HCs Must Decide FIR Quashing Petitions On Merits, Instead Of Disposing Them Asking Police To Follow Arrest Guidelines: Supreme Court
Yash Mittal
19 March 2026 1:31 PM IST

The Supreme Court has held that it is impermissible for the High Courts to dispose of the quashing petition without determining the veracity of the prayer for quashing a FIR.
A bench of Justices Prashant Kumar Mishra and N.V. Anjaria set aside the Allahabad High Court's order, which had mechanically disposed of the quashing petition by merely directing the police to follow the guidelines regarding an arrest laid down in Arnesh Kumar vs. State of Bihar (2014), without determining the veracity of the prayer for quashing and deciding the petition on its merit.
“…once a petition under Article 226 of the Constitution of India and/or Section 482 of Code of Criminal Procedure, 1973, and/or Section 528 of Bharatiya Nyaya Sanhita, 2023 is preferred, the same should be decided on merits, rather than dismissing the same as infructuous or by directing the Police to follow Arnesh Kumar vs. State of Bihar (supra).”, the court held.
The dispute between the parties concerns access to the burial ground at the public graveyard (Qabristan) at Village Dundahera, Ghaziabad, leading to the registration of an FIR.
The appellants-petitioners approached the High Court for the quashing of the FIR, but the High Court, without considering the merits of the challenge, disposed of the Writ Petition by directing the concerned Police to follow the order passed in the matter of Arnesh Kumar vs. State of Bihar, leading to an appeal before the Supreme Court by the accused persons.
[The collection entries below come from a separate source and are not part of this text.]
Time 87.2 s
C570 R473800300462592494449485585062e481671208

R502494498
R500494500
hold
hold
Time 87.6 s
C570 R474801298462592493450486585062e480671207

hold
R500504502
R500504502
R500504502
Allowing the appeal, the bench noted that the High Court had erred in quashing the FIR without considering the merits of the matter.
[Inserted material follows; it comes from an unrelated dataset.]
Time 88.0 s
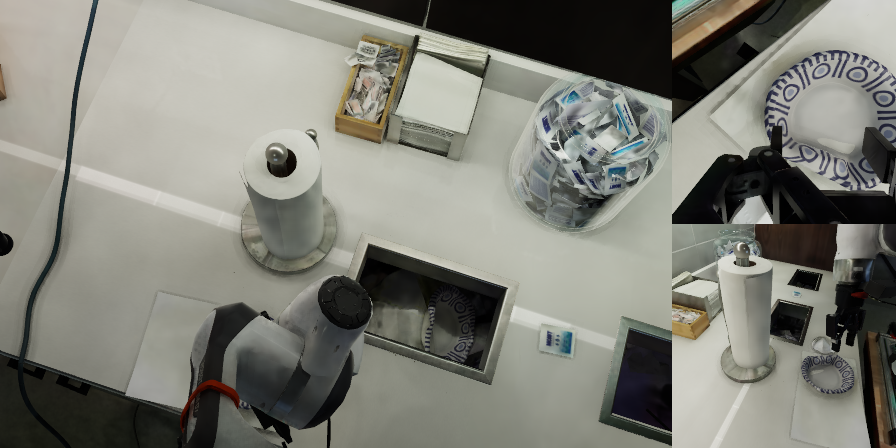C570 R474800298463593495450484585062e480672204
“when petitioner(s) have sought quashing of the FIR, the High Court ought to have considered the merits of the matter and decided the same one way or the other, considering the material available and the applicable law.”, the court observed.
To recall, in the case of Pradeep Kumar Kesarwani vs. State of Uttar Pradesh & Anr, 2025 LiveLaw (SC) 880, a four-step process was laid down that ought to be considered by the High Court while hearing quashing petitions.
(i) Step one, whether the material relied upon by the accused is sound, reasonable, and indubitable, i.e., the materials is of sterling and impeccable quality?
(ii) Step two, whether the material relied upon by the accused, would rule out the assertions contained in the charges levelled against the accused, i.e., the material is sufficient to reject and overrule the factual assertions contained in the complaint, i.e., the material is such, as would persuade a reasonable person to dismiss and condemn the factual basis of the accusations as false.
(iii) Step three, whether the material relied upon by the accused, has not been refuted by the prosecution/complainant; and/or the material is such, that it cannot be justifiably refuted by the prosecution/complainant?
(iv) Step four, whether proceeding with the trial would result in an abuse of process of the court, and would not serve the ends of justice?
Referring to the tests laid down in Pradeep Kumar Kesarwani (supra), the Court noted that the High Court had disposed of the quashing petition mechanically, without deciding the petition on its merits.
“...the impugned order is set aside and the matter is remitted back to the High Court for considering afresh on merits.”, the court held.
The appeal was allowed.
Cause Title: MD. MASHOOD & ORS. VERSUS THE STATE OF UP & ORS.
Citation : 2026 LiveLaw (SC) 264
Appearance:
For Appellant(s) : Mr. Bibek Tripathi, Adv. Mr. Akshat Srivastava, AOR Mr. Y. Lokesh, Adv. Mr. Sudhakar Tiwari, Adv. Mr. Arun Singh, Adv. Mr. Achyut Saxena, Adv.
For Respondent(s) :Dr. Vijendra Singh, AOR Mr. Abhishek Saket, Adv. Mr. Ajay Kumar Prajapati, Adv. Ms. Ashwina Lakra, Adv. Ms. Nidhi Singh, Adv.